One common type of fraud involves the use of credit cards as the form of tender to obtain goods or services and typically originates with the theft of the actual credit card or the account number. But credit card fraud detection is difficult. If a credit card or number is stolen, the cardholder may not become aware until receiving a billing statement several weeks later that the incident occurred.
Most businesses use a third party to process their credit card transactions when a purchase is being made. The processing company will process the date during a transaction and will provide an approval for the purchase. This is done electronically and is processed in a matter of seconds. If a stolen credit card is used, the merchant is generally not liable, providing they took the appropriate steps at the time of the transaction.
Employees should be taught the signs of customer who uses a stolen credit card. Credit card fraud detection signs may include:
- A customer making purchases of multiple and/or expensive items (laptops, stereos, video games)
- Purchases being made at closing time, and the customer is attempting to rush the sale
- A customer who cannot produce identification matching the name of the card holder
- Random purchases with little regard to price of the items
- A card that swipes, but the name on the card doesn’t match the name that was printed on the receipt
The liability for fraudulent credit card transaction increases when the information on a credit card is manually entered as opposed to being swiped through the point-of-sale system.

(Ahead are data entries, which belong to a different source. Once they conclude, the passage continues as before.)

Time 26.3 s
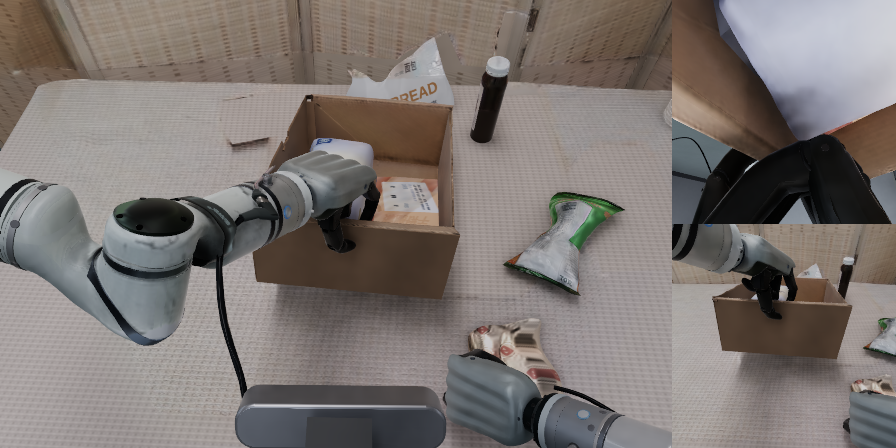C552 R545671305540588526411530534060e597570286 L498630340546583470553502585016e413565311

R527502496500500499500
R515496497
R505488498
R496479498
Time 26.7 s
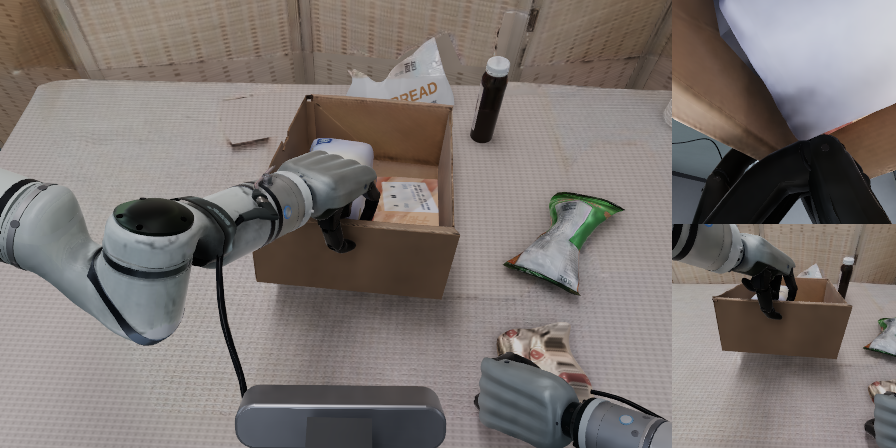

A manually entered credit card could indicate that the employee accepting the credit card may have entered the credit card number without the credit card being present. Close attention should be paid to these types of transactions.
Internal Retail Fraud Incidents
Another common type of fraud occurs when a dishonest employee copies the credit card number from a legitimate transaction and later uses the same credit card number to make a purchase. This type of incident may involve the use of portable devices (skimmers) that read and record the credit card information for later use (often referred to as skimming).
The following examples may provide warning signs of potential credit card fraud involving employees:
- Manually entered credit cards.
- A chargeback dispute where the credit card was manually entered. It should be determined if this card was used on a previous transaction, was swiped and the charge not disputed by the customer. (Attention should be paid to the cashier who was involved in the original sale.)
- Customer complaints that they were not given their credit card back.
- Customer complaints that the last legitimate transaction they made before their card was stolen or fraudulently used, was at your establishment.
While the use of counterfeit credit cards is not new, the use of these cards has exploded in recent years as hackers steal millions of records from major retailers, and rings of thieves develop new ways to capture information. Major data breaches, like the Equifax hack last year, have been a prime source of stolen information. This has become part of a growing black market that connects sophisticated hackers to identity thieves making hundreds of fake cards to withdraw cash or buy goods.
In other instances, devices are inserted into ATM slots and other card readers (for example, gas station pumps) to copy the numbers and financial codes contained in the magnetic strips. The crooks then retrieve the devices or, using Wi-Fi, draw information from them into a laptop or other device. Encoders are used to transfer that information onto newly created cards.
The introduction of EMV chip cards (also known as chip-and-PIN cards) in late 2015 offered some solutions to the problem. Cards now come with an embedded security microchip in addition to the usual magnetic stripe. To make a purchase, the cardholder inserts the card into a chip reader slot in the payment device.
This improves security for two reasons. One, it eliminates the risk of the card’s magnetic stripe being skimmed and stolen. Two, the data encrypted on the chip is nearly impossible to replicate, as it is constantly changing.
EMV cards don’t yet provide complete protection against fraud, however. In Europe, customers input a PIN (similar to using a debit card) to authorize a transaction with an EMV card. Entering a customizable, secret PIN adds an additional layer of security to the transaction.
But in the United States, many merchants and banks have elected to bypass the PIN requirement in favor of a chip-and-signature transaction method. The reason? They’re afraid consumers won’t take well to too much change at once. A card that doesn’t require a PIN can conceivably be stolen and used elsewhere.